To access and download PowerPoint presentation on 'Chromosomal Aberration' click on the link below:


NUMERICAL CHANGES OF CHROMOSOME

 The changes in the number of chromosomes are usually described as variations in the ploidy of the organism.

 Organisms with one or more complete sets of chromosomes are said to be euploid.

 Organisms that carry more than two sets of chromosomes are said to be polyploid and the level of polyploidy is described by referring to a basic chromosome number, usually denoted n.

      Haploids: carry a single set of chromosomes (n)

      Diploids: carry two chromosome sets (2n)

      Triploids: carry three chromosome sets (3n)

      Tetraploids: carry four chromosome sets (4n)

• An individual of a normally diploid species that has only one chromosome set is called a monoploid to distinguish it from an individual of a normally haploid species (n).


POLYPOIDS AND ANEUPLOIDS:

• Organisms in which a particular chromosome, or chromosome segment, is under- or overrepresented are said to be aneuploid. These organisms usually suffer from genetic imbalance.

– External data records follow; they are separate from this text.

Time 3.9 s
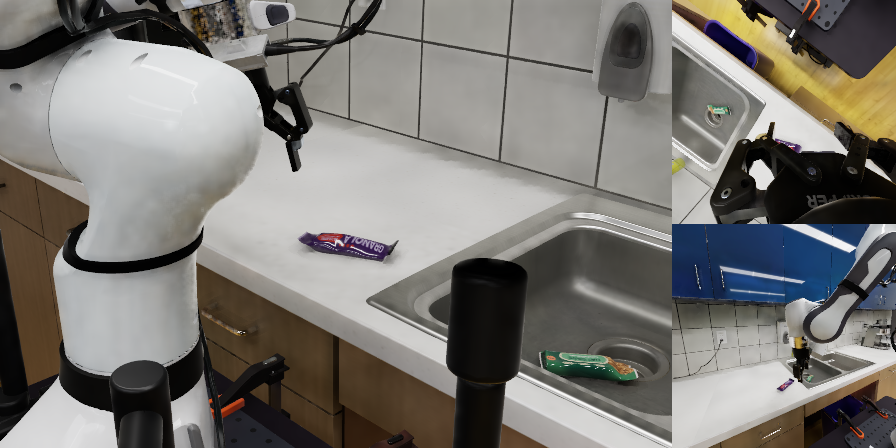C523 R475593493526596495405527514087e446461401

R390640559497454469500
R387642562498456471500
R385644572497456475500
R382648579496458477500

 Aneuploidy refers to a numerical change in part of the genome, usually just a single chromosome, whereas polyploidy refers to a numerical change in a whole set of chromosomes.

 Aneuploidy implies a genetic imbalance, but polyploidy does not.




ANEUPLOIDY

 Aneuploidy describes a numerical change in part of the genome, usually a change in the dosage of a single chromosome. This includes individuals that:

      have an extra chromosome

      are missing a chromosome

      have a combination of these anomalies

      have a chromosome whose one arm has been deleted

The under- or overrepresentation of a chromosome or a chromosome segment can affect a phenotype.

An organism in which a chromosome, or a piece of a chromosome, is underrepresented is referred to as a hypoploid.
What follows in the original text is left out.